Bringing Common Sense, Expert Knowledge, and Superhuman Reasoning to Computers
Artificial Intelligence (AI) is the key technology in many of today's novel applications, ranging from banking systems that detect attempted credit card fraud, to telephone systems that understand speech, to software systems that notice when you're having problems and offer appropriate advice. These technologies would not exist today without the sustained federal support of fundamental AI research over the past three decades.
Although there are some fairly pure applications of AI -- such as industrial robots, or the IntellipathTM pathology diagnosis system recently approved by the American Medical Association and deployed in hundreds of hospitals worldwide -- for the most part, AI does not produce stand-alone systems, but instead adds knowledge and reasoning to existing applications, databases, and environments, to make them friendlier, smarter, and more sensitive to user behavior and changes in their environments. The AI portion of an application (e.g., a logical inference or learning module) is generally a large system, dependent on a substantial infrastructure. Industrial R&D, with its relatively short time-horizons, could not have justified work of the type and scale that has been required to build the foundation for the civilian and military successes that AI enjoys today. And beyond the myriad of currently deployed applications, ongoing efforts that draw upon these decades of federally-sponsored fundamental research point towards even more impressive future capabilities:
# Autonomous vehicles: A DARPA-funded onboard computer system from Carnegie Mellon University drove a van all but 52 of the 2849 miles from Washington, DC to San Diego, averaging 63 miles per hour day and night, rain or shine;
# Computer chess: Deep Blue, a chess computer built by IBM researchers, defeated world champion Gary Kasparov in a landmark performance;
# Mathematical theorem proving: A computer system at Argonne National Laboratories proved a long-standing mathematical conjecture about algebra using a method that would be considered creative if done by humans;
# Scientific classification: A NASA system learned to classify very faint signals as either stars or galaxies with superhuman accuracy, by studying examples classified by experts;
# Advanced user interfaces: PEGASUS is a spoken language interface connected to the American Airlines EAASY SABRE reservation system, which allows subscribers to obtain flight information and make flight reservations via a large, on-line, dynamic database, accessed through their personal computer over the telephone.

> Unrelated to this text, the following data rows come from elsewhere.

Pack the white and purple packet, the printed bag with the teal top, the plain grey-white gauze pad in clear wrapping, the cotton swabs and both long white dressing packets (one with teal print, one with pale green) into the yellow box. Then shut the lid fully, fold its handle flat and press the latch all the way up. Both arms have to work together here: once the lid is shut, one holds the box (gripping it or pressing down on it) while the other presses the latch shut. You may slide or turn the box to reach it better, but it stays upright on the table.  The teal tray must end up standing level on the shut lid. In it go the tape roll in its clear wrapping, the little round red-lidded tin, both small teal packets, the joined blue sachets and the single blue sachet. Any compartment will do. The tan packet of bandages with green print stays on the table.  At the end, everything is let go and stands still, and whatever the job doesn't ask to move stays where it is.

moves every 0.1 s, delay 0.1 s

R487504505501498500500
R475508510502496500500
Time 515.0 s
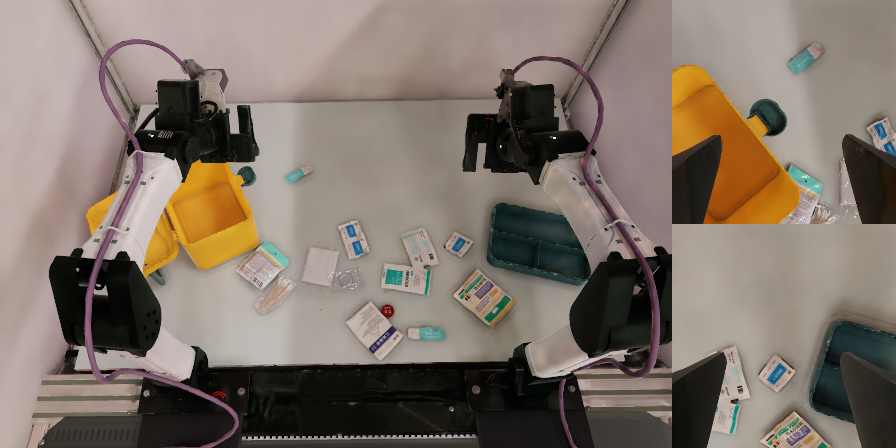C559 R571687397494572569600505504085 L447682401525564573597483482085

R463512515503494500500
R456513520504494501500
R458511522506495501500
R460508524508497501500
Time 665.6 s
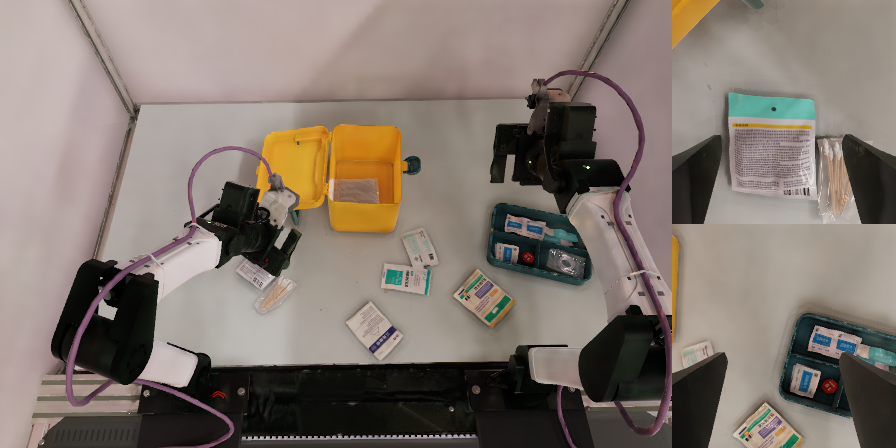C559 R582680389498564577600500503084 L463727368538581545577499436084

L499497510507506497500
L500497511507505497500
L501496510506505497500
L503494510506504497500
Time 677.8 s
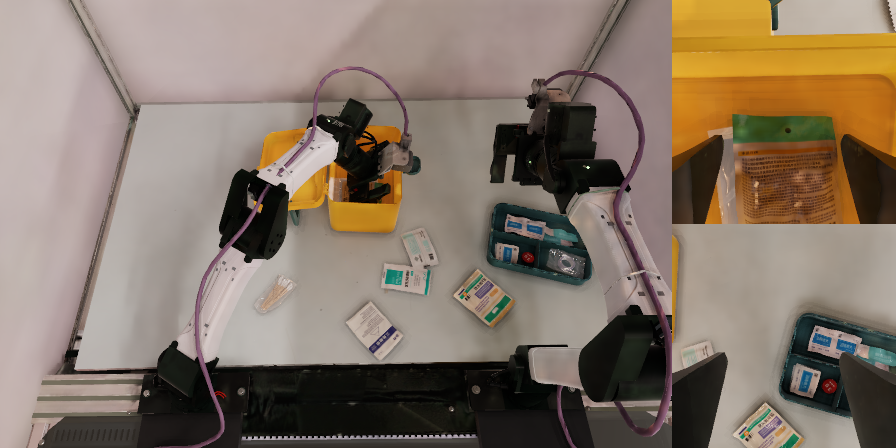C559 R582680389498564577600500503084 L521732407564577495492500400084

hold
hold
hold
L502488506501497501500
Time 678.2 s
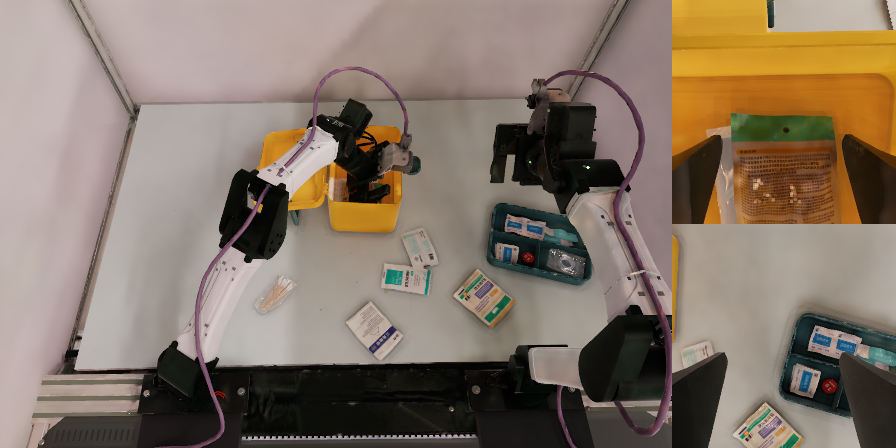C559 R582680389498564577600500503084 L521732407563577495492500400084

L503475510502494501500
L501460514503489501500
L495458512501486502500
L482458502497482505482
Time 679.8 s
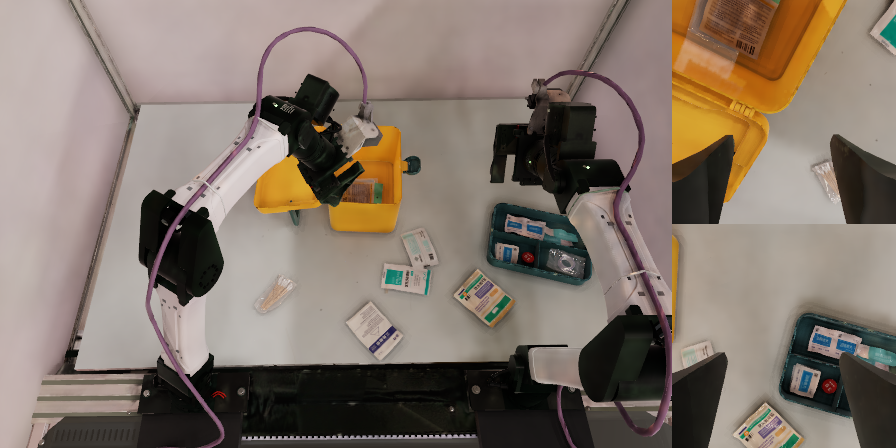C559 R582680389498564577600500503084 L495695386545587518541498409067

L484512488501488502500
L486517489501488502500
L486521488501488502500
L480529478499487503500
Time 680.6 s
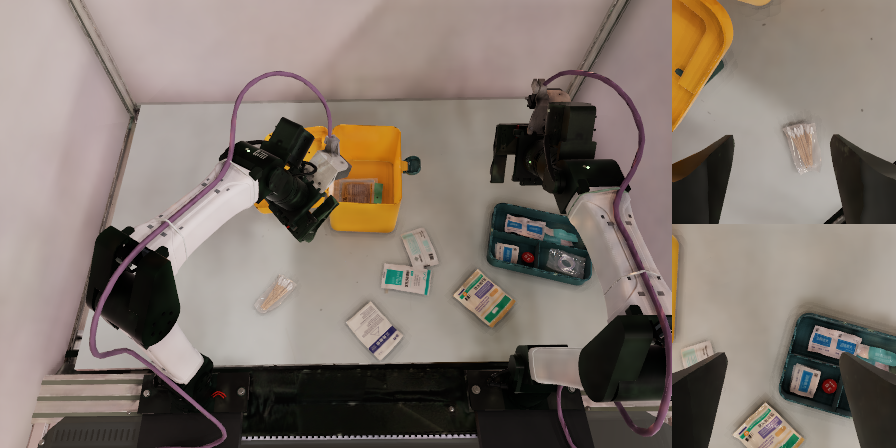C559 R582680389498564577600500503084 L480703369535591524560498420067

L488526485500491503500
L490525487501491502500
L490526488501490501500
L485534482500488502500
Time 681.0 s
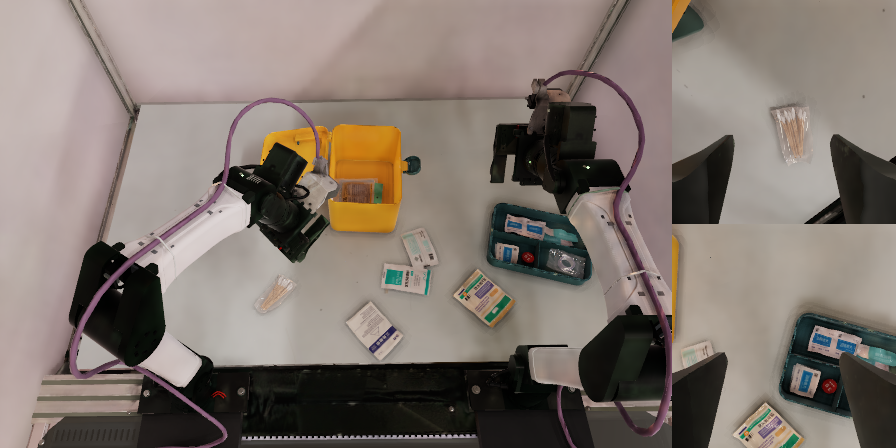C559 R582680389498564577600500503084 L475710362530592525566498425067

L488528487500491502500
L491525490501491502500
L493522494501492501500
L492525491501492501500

In a 1977 article, the late AI pioneer Allen Newell foresaw a time when the entire man-made world would be permeated by systems that cushioned us from dangers and increased our abilities: smart vehicles, roads, bridges, homes, offices, appliances, even clothes. Systems built around AI components will increasingly monitor financial transactions, predict physical phenomena and economic trends, control regional transportation systems, and plan military and industrial operations. Basic research on common sense reasoning, representing knowledge, perception, learning, and planning is advancing rapidly, and will lead to smarter versions of current applications and to entirely new applications. As computers become ever cheaper, smaller, and more powerful, AI capabilities will spread into nearly all industrial, governmental, and consumer applications.
Moreover, AI has a long history of producing valuable spin-off technologies. AI researchers tend to look very far ahead, crafting powerful tools to help achieve the daunting tasks of building intelligent systems. Laboratories whose focus was AI first conceived and demonstrated such well-known technologies as the mouse, time-sharing, high-level symbolic programming languages (Lisp, Prolog, Scheme), computer graphics, the graphical user interface (GUI), computer games, the laser printer, object-oriented programming, the personal computer, email, hypertext, symbolic mathematics systems (Macsyma, Mathematica, Maple, Derive), and, most recently, the software agents which are now popular on the World Wide Web. There is every reason to believe that AI will continue to produce such spin-off technologies.
Intellectually, AI depends on a broad intercourse with computing disciplines and with fields outside computer science, including logic, psychology, linguistics, philosophy, neuroscience, mechanical engineering, statistics, economics, and control theory, among others. This breadth has been necessitated by the grandness of the dual challenges facing AI: creating mechanical intelligence and understanding the information basis of its human counterpart. AI problems are extremely difficult, far more difficult than was imagined when the field was founded. However, as much as AI has borrowed from many fields, it has returned the favor: through its interdisciplinary relationships, AI functions as a channel of ideas between computing and other fields, ideas that have profoundly changed those fields. For example, basic notions of computation such as memory and computational complexity play a critical role in cognitive psychology, and AI theories of knowledge representation and search have reshaped portions of philosophy, linguistics, mechanical engineering and, control theory.